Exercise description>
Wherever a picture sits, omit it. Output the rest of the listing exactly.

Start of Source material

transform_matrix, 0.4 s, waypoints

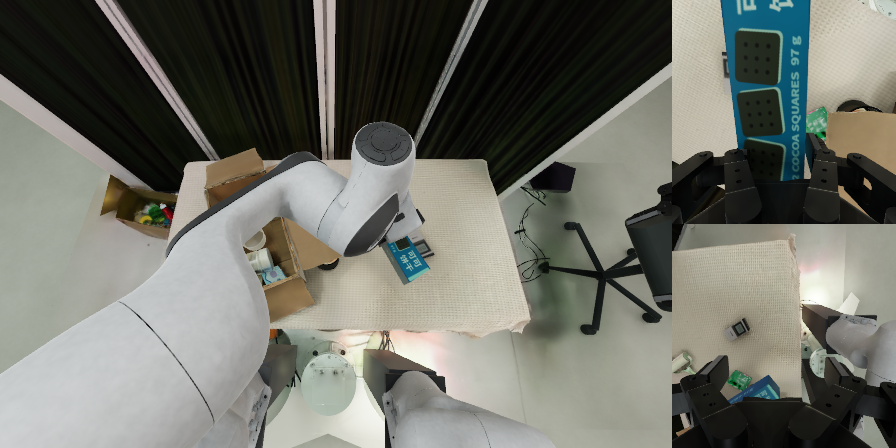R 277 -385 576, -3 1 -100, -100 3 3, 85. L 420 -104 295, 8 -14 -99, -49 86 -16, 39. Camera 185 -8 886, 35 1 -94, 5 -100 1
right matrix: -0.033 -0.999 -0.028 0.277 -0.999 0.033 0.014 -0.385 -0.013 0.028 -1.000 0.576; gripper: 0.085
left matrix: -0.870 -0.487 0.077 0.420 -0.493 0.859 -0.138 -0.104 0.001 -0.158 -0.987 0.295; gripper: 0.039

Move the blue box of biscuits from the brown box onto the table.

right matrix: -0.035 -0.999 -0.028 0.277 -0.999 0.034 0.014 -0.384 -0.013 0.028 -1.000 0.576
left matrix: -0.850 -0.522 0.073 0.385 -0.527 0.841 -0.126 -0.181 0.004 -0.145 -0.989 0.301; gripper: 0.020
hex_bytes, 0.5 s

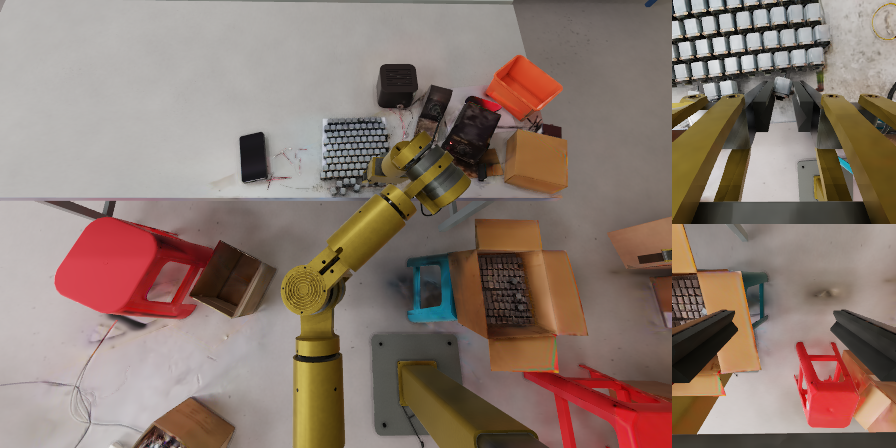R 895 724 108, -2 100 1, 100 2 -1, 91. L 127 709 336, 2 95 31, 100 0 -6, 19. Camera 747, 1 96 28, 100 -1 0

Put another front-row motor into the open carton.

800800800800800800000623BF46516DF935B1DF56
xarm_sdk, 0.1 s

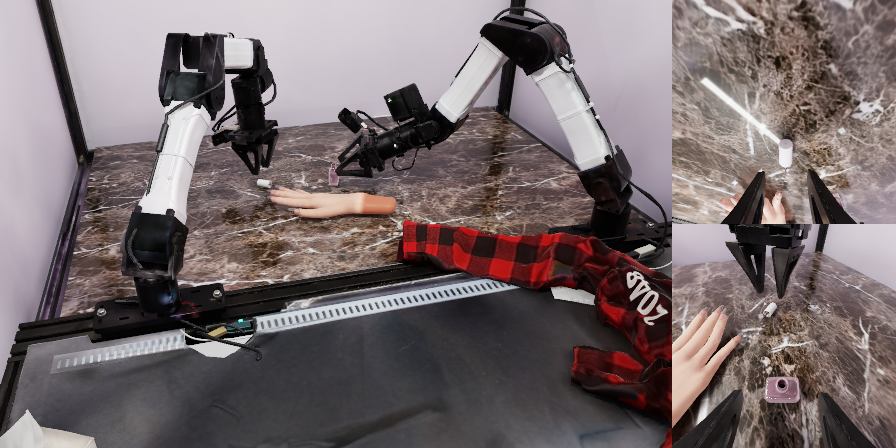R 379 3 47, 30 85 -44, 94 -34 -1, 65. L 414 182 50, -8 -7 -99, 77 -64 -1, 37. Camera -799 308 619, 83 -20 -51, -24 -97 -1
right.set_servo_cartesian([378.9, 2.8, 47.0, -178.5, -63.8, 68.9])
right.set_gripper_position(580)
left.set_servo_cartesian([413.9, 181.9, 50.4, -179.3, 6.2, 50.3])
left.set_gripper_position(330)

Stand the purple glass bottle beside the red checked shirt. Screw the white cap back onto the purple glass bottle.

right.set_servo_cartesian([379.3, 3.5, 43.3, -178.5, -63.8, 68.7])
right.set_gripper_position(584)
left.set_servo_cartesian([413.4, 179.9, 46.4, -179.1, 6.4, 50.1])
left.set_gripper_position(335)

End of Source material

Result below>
transform_matrix, 0.4 s, waypoints

R 277 -385 576, -3 1 -100, -100 3 3, 85. L 420 -104 295, 8 -14 -99, -49 86 -16, 39. Camera 185 -8 886, 35 1 -94, 5 -100 1
right matrix: -0.033 -0.999 -0.028 0.277 -0.999 0.033 0.014 -0.385 -0.013 0.028 -1.000 0.576; gripper: 0.085
left matrix: -0.870 -0.487 0.077 0.420 -0.493 0.859 -0.138 -0.104 0.001 -0.158 -0.987 0.295; gripper: 0.039

Move the blue box of biscuits from the brown box onto the table.

right matrix: -0.035 -0.999 -0.028 0.277 -0.999 0.034 0.014 -0.384 -0.013 0.028 -1.000 0.576
left matrix: -0.850 -0.522 0.073 0.385 -0.527 0.841 -0.126 -0.181 0.004 -0.145 -0.989 0.301; gripper: 0.020
hex_bytes, 0.5 s

R 895 724 108, -2 100 1, 100 2 -1, 91. L 127 709 336, 2 95 31, 100 0 -6, 19. Camera 747, 1 96 28, 100 -1 0

Put another front-row motor into the open carton.

800800800800800800000623BF46516DF935B1DF56
xarm_sdk, 0.1 s

R 379 3 47, 30 85 -44, 94 -34 -1, 65. L 414 182 50, -8 -7 -99, 77 -64 -1, 37. Camera -799 308 619, 83 -20 -51, -24 -97 -1
right.set_servo_cartesian([378.9, 2.8, 47.0, -178.5, -63.8, 68.9])
right.set_gripper_position(580)
left.set_servo_cartesian([413.9, 181.9, 50.4, -179.3, 6.2, 50.3])
left.set_gripper_position(330)

Stand the purple glass bottle beside the red checked shirt. Screw the white cap back onto the purple glass bottle.

right.set_servo_cartesian([379.3, 3.5, 43.3, -178.5, -63.8, 68.7])
right.set_gripper_position(584)
left.set_servo_cartesian([413.4, 179.9, 46.4, -179.1, 6.4, 50.1])
left.set_gripper_position(335)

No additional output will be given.